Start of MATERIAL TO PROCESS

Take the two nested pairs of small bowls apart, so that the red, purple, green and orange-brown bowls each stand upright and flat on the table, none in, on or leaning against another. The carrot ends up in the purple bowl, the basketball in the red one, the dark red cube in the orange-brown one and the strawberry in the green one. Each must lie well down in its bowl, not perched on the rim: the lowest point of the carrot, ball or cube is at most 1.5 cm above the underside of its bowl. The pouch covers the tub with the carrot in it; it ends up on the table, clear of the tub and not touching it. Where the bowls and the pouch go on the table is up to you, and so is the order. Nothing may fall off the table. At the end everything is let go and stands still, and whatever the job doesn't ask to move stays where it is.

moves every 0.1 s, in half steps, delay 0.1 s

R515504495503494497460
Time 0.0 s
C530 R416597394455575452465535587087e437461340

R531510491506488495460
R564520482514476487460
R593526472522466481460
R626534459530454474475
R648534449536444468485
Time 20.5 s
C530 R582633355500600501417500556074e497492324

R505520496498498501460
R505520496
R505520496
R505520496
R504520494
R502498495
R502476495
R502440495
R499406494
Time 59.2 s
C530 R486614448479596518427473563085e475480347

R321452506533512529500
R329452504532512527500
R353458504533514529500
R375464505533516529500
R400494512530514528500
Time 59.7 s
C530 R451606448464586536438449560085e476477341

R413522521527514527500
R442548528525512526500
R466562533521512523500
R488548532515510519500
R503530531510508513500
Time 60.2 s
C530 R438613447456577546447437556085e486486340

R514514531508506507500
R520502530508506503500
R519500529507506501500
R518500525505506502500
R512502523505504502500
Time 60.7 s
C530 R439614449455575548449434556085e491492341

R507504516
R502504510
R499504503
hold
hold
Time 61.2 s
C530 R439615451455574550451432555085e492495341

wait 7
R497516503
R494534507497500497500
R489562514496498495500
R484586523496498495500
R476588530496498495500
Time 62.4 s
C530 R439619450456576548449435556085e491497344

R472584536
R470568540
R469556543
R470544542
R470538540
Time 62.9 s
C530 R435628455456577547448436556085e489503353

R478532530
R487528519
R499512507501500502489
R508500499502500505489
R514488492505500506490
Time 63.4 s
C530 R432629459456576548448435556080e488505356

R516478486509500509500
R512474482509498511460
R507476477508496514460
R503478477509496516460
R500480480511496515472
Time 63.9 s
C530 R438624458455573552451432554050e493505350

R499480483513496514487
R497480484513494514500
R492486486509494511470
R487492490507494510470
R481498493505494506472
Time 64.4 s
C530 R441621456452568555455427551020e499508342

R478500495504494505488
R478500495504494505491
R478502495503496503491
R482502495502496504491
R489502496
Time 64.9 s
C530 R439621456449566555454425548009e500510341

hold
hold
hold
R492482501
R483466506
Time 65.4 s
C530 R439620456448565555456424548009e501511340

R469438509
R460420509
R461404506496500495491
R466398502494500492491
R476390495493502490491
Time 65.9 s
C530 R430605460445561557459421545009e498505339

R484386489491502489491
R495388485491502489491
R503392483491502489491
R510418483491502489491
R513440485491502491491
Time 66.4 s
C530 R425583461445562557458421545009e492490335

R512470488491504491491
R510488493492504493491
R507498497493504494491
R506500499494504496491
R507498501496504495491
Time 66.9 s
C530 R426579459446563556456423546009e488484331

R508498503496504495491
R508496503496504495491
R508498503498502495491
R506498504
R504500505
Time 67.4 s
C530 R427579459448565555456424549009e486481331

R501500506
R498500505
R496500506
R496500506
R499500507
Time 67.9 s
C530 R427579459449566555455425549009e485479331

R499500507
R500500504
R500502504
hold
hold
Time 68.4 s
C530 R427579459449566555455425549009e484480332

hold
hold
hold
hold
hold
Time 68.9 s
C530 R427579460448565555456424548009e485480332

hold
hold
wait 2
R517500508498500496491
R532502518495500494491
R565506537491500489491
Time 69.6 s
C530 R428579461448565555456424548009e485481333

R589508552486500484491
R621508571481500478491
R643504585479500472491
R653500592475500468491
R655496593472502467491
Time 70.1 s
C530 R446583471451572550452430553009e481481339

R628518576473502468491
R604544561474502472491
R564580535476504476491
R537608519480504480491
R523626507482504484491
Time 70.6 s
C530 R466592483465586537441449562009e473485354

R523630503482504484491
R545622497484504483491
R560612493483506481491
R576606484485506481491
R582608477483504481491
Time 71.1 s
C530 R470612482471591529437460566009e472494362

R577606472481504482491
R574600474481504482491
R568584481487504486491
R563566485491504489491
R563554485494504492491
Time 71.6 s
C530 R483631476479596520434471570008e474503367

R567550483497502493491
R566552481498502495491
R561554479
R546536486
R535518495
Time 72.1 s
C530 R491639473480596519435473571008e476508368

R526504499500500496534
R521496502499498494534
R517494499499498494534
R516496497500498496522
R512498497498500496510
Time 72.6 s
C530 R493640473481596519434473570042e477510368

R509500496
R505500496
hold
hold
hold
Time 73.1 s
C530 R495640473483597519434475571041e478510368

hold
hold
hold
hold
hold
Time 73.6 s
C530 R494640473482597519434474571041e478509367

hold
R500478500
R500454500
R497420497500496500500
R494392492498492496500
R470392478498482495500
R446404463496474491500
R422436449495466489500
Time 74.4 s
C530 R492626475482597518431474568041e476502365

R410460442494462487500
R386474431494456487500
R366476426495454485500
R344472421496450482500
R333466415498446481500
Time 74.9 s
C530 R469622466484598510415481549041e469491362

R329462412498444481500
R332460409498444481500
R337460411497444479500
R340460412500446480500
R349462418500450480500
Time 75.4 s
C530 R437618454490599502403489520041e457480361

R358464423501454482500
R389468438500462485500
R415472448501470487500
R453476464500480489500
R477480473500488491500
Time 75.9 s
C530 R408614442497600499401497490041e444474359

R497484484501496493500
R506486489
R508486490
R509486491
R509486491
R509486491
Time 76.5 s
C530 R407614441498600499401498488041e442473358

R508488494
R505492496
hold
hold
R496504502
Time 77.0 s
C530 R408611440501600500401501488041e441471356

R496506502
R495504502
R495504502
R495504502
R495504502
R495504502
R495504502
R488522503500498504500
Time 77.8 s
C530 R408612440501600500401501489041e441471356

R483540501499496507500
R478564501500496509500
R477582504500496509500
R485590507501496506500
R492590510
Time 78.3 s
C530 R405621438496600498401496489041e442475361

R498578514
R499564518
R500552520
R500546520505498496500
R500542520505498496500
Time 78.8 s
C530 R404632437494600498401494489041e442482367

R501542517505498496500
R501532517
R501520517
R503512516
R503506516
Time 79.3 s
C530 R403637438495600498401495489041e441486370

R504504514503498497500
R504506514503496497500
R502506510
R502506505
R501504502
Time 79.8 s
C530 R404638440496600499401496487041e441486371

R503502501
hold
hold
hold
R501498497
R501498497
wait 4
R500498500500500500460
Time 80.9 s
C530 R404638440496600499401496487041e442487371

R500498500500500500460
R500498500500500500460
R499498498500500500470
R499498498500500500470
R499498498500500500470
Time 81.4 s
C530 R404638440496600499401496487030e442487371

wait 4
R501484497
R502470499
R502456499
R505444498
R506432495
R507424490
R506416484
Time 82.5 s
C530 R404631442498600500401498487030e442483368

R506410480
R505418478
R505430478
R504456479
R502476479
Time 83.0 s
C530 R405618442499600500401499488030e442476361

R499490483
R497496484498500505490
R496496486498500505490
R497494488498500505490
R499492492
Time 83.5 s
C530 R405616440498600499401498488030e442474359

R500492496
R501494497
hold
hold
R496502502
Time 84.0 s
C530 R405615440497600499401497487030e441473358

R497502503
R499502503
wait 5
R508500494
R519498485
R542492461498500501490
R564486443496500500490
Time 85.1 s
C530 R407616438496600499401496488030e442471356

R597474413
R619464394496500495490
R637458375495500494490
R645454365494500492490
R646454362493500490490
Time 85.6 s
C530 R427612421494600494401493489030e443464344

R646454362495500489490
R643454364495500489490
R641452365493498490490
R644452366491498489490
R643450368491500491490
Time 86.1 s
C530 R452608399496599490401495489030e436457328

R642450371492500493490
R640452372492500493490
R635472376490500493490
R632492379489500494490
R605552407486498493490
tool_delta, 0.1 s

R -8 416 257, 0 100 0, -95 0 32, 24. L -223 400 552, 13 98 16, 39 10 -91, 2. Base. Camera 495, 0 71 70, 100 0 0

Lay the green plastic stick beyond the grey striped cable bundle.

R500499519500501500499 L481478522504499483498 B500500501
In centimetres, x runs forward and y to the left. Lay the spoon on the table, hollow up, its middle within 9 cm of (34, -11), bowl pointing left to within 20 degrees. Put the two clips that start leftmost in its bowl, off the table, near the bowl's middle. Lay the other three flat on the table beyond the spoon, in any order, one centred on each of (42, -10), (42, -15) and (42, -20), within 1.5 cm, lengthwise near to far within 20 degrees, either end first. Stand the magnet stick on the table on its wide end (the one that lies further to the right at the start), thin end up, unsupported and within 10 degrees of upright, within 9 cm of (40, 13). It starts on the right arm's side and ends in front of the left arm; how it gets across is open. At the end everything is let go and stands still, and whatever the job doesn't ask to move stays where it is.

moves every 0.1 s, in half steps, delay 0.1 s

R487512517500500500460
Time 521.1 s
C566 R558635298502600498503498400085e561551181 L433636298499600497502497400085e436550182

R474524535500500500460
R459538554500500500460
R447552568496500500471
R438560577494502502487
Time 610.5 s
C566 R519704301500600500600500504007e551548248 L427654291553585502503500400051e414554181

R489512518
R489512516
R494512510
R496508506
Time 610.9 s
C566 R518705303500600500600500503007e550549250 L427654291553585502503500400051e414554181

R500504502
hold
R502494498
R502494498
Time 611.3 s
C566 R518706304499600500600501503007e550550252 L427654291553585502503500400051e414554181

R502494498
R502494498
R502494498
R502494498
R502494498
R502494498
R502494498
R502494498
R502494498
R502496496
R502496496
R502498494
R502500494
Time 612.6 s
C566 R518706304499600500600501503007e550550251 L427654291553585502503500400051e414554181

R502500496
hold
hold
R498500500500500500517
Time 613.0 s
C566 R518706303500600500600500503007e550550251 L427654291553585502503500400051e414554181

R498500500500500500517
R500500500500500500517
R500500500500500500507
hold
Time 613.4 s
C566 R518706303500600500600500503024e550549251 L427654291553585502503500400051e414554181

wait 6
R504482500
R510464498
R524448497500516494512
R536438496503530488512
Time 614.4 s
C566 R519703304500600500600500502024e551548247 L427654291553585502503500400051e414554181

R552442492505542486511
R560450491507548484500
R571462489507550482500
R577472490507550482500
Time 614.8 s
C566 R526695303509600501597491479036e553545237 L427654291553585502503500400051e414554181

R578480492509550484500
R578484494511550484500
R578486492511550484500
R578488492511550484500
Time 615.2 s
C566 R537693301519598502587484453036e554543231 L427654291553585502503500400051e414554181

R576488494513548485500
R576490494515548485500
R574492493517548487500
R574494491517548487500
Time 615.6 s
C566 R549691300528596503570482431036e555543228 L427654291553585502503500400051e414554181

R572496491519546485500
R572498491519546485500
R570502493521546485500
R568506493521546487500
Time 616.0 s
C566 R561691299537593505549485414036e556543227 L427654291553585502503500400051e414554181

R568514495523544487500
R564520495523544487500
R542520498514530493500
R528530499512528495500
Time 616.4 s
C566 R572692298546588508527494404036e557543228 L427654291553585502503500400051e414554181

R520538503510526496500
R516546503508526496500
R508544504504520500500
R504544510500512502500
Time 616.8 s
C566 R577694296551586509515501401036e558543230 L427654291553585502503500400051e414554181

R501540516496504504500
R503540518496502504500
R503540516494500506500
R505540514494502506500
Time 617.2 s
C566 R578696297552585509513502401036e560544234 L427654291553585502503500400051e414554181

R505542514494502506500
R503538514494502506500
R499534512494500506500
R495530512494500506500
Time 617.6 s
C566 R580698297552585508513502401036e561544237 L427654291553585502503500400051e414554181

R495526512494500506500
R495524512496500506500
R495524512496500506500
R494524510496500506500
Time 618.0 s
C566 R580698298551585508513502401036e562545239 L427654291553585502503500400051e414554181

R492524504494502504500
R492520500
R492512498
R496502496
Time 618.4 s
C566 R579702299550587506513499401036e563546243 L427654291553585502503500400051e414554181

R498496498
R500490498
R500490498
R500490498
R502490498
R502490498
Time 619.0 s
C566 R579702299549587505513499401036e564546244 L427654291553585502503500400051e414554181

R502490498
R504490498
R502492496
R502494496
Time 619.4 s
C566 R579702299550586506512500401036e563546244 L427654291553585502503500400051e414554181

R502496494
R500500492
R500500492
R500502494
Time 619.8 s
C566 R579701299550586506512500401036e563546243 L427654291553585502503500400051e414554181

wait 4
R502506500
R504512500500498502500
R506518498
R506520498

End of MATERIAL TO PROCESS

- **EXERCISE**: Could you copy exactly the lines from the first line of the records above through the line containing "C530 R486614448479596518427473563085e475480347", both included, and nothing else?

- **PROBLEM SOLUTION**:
Take the two nested pairs of small bowls apart, so that the red, purple, green and orange-brown bowls each stand upright and flat on the table, none in, on or leaning against another. The carrot ends up in the purple bowl, the basketball in the red one, the dark red cube in the orange-brown one and the strawberry in the green one. Each must lie well down in its bowl, not perched on the rim: the lowest point of the carrot, ball or cube is at most 1.5 cm above the underside of its bowl. The pouch covers the tub with the carrot in it; it ends up on the table, clear of the tub and not touching it. Where the bowls and the pouch go on the table is up to you, and so is the order. Nothing may fall off the table. At the end everything is let go and stands still, and whatever the job doesn't ask to move stays where it is.

moves every 0.1 s, in half steps, delay 0.1 s

R515504495503494497460
Time 0.0 s
C530 R416597394455575452465535587087e437461340

R531510491506488495460
R564520482514476487460
R593526472522466481460
R626534459530454474475
R648534449536444468485
Time 20.5 s
C530 R582633355500600501417500556074e497492324

R505520496498498501460
R505520496
R505520496
R505520496
R504520494
R502498495
R502476495
R502440495
R499406494
Time 59.2 s
C530 R486614448479596518427473563085e475480347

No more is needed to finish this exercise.